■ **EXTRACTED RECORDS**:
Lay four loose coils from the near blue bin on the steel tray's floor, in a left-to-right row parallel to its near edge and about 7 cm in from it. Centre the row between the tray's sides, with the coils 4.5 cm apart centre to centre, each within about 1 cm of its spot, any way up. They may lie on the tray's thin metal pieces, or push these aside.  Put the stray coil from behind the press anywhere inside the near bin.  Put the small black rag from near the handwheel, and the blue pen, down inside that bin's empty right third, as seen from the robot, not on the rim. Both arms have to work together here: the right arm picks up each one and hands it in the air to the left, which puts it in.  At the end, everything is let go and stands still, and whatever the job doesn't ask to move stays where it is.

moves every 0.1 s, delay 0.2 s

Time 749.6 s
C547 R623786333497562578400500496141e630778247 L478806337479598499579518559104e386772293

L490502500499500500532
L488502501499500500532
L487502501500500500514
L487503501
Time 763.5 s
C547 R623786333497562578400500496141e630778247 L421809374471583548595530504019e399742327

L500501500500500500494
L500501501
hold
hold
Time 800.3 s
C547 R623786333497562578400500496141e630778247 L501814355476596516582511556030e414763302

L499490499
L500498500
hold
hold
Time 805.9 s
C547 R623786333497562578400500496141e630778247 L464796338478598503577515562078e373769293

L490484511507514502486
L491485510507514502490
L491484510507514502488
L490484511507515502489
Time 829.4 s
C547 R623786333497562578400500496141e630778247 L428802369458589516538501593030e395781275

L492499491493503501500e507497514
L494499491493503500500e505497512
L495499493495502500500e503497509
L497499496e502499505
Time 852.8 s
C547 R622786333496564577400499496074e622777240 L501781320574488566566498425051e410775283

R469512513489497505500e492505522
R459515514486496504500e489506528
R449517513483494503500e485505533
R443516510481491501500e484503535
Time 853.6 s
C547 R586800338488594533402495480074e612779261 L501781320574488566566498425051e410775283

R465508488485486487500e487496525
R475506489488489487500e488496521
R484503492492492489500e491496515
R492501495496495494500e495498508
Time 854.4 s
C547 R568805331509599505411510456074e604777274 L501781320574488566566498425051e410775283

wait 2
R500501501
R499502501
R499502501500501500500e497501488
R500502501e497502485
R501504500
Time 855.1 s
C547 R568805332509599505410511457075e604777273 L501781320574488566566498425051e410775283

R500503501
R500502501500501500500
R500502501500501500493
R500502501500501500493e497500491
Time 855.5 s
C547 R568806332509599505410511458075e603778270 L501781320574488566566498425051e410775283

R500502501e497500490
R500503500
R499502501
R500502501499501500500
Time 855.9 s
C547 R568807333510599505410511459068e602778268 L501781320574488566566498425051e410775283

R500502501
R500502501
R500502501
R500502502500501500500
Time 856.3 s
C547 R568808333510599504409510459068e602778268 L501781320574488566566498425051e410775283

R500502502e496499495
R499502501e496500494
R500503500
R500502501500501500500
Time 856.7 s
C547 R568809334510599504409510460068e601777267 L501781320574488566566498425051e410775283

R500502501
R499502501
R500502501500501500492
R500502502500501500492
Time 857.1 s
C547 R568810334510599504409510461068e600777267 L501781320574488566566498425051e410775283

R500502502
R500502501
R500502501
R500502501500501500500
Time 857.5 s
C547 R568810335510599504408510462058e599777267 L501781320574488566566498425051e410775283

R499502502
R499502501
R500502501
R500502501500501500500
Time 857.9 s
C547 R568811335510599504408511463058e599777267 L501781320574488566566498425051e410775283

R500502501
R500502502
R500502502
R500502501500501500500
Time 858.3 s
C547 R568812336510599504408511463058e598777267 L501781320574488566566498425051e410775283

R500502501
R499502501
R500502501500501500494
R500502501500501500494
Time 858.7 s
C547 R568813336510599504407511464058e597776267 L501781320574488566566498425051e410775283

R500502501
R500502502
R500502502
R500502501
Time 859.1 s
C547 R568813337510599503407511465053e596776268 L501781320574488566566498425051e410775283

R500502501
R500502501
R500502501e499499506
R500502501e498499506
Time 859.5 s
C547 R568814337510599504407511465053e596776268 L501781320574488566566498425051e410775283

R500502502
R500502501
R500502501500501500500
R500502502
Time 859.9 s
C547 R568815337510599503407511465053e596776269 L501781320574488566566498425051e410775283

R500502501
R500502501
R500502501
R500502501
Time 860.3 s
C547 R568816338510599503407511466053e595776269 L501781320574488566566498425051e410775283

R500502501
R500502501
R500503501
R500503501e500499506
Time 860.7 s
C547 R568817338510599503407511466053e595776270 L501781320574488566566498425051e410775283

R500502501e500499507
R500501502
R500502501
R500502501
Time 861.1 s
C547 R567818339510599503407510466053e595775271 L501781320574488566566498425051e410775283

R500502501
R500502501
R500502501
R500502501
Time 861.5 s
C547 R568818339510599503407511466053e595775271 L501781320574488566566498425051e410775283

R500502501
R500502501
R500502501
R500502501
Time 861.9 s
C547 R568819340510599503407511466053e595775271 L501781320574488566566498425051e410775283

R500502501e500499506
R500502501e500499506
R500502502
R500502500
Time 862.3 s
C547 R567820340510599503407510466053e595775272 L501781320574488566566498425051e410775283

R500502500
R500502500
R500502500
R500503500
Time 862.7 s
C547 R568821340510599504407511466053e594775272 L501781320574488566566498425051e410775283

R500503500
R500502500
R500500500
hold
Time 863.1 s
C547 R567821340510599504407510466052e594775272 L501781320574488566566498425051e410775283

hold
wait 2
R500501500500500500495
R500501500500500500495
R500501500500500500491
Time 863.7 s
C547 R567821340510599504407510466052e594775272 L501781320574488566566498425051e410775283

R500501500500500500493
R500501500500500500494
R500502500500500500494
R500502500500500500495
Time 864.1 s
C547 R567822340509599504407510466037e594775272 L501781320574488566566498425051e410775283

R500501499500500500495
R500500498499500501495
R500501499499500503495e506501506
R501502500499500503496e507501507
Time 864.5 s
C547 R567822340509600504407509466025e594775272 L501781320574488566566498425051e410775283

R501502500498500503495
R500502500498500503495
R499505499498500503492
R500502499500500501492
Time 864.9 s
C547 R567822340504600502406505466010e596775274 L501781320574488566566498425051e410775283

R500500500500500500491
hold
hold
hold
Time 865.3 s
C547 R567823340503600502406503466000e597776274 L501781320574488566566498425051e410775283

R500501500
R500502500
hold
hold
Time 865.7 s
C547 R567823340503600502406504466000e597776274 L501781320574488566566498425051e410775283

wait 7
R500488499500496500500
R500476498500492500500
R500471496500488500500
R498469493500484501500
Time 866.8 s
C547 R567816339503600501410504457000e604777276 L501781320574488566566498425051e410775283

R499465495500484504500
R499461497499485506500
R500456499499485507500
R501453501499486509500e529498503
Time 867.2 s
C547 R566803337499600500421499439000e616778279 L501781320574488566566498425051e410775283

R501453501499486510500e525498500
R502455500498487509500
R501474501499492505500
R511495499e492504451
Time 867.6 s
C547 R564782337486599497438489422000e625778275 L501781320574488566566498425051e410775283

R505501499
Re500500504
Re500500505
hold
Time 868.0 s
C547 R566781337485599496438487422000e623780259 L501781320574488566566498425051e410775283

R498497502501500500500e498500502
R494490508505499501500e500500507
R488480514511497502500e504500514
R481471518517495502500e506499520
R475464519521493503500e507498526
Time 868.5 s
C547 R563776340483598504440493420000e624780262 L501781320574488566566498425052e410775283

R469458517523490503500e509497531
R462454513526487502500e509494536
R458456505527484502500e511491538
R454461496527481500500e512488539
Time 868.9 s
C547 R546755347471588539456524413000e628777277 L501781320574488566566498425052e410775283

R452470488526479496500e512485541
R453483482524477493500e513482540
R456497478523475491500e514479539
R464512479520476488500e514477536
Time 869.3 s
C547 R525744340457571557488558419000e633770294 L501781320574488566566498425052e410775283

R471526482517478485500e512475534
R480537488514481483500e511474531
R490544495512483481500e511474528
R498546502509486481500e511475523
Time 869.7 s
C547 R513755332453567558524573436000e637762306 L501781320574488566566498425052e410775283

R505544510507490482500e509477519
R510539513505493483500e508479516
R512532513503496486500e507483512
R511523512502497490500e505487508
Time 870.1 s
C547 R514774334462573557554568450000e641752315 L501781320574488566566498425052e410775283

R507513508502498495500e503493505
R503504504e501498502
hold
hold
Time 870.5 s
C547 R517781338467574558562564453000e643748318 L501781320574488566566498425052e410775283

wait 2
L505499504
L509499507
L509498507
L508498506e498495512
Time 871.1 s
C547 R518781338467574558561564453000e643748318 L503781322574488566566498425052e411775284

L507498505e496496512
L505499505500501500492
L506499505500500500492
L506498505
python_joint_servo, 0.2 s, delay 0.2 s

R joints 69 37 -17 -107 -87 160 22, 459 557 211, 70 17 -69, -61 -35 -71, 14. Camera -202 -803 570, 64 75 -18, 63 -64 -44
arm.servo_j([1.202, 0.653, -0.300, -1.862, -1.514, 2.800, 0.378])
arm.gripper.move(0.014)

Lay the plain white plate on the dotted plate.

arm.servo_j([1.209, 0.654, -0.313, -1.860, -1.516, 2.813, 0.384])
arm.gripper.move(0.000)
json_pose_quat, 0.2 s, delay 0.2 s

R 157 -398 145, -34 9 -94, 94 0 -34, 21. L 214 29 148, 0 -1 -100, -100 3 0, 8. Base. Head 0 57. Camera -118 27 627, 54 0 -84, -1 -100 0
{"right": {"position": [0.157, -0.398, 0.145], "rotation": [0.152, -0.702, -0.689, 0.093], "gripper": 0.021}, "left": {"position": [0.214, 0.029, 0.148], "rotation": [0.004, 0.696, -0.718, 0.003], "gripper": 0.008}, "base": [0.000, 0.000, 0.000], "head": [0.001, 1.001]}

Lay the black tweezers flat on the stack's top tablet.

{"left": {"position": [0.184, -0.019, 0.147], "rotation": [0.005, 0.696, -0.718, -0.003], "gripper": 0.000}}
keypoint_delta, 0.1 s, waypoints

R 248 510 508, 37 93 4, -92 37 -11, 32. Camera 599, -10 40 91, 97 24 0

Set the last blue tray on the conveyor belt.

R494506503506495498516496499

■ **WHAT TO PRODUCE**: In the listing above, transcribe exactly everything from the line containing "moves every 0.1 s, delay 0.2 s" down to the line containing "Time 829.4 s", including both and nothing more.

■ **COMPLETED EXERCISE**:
moves every 0.1 s, delay 0.2 s

Time 749.6 s
C547 R623786333497562578400500496141e630778247 L478806337479598499579518559104e386772293

L490502500499500500532
L488502501499500500532
L487502501500500500514
L487503501
Time 763.5 s
C547 R623786333497562578400500496141e630778247 L421809374471583548595530504019e399742327

L500501500500500500494
L500501501
hold
hold
Time 800.3 s
C547 R623786333497562578400500496141e630778247 L501814355476596516582511556030e414763302

L499490499
L500498500
hold
hold
Time 805.9 s
C547 R623786333497562578400500496141e630778247 L464796338478598503577515562078e373769293

L490484511507514502486
L491485510507514502490
L491484510507514502488
L490484511507515502489
Time 829.4 s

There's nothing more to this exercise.